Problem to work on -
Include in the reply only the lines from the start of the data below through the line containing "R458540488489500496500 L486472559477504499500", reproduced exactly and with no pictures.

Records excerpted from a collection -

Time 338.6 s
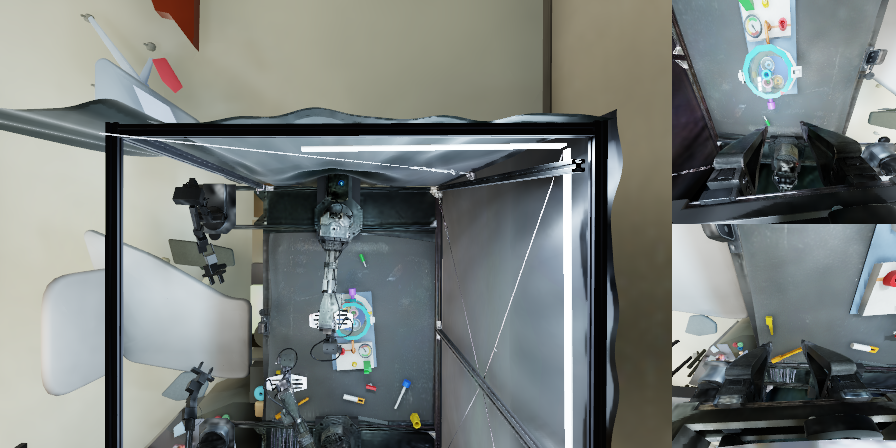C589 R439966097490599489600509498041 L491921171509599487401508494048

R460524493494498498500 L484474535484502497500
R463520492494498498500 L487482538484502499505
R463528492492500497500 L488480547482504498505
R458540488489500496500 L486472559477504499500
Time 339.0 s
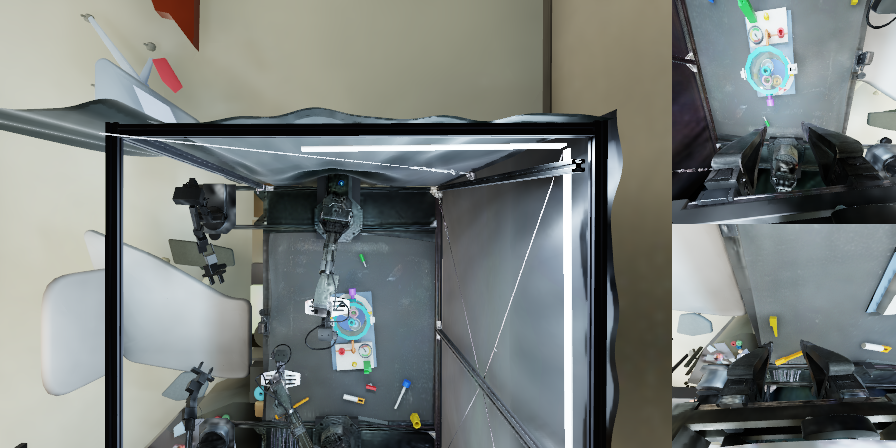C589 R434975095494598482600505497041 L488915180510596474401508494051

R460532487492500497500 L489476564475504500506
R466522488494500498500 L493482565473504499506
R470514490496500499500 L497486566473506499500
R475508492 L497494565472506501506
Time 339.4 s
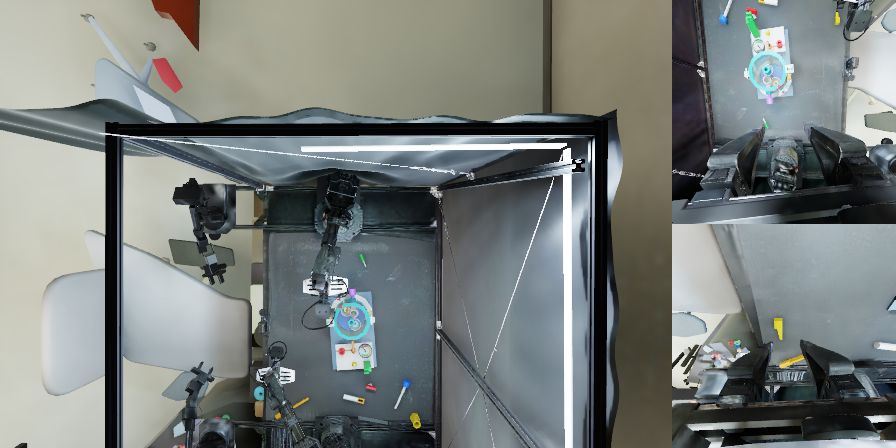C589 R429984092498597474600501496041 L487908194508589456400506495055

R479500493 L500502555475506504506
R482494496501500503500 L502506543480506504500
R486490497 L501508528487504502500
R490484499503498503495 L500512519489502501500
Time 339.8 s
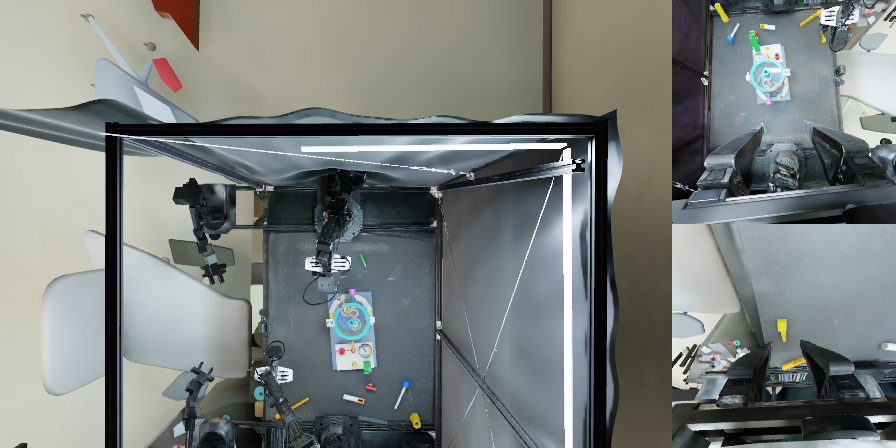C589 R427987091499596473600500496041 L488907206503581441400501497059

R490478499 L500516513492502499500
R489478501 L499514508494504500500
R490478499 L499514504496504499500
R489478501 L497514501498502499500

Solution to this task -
Time 338.6 s
C589 R439966097490599489600509498041 L491921171509599487401508494048

R460524493494498498500 L484474535484502497500
R463520492494498498500 L487482538484502499505
R463528492492500497500 L488480547482504498505
R458540488489500496500 L486472559477504499500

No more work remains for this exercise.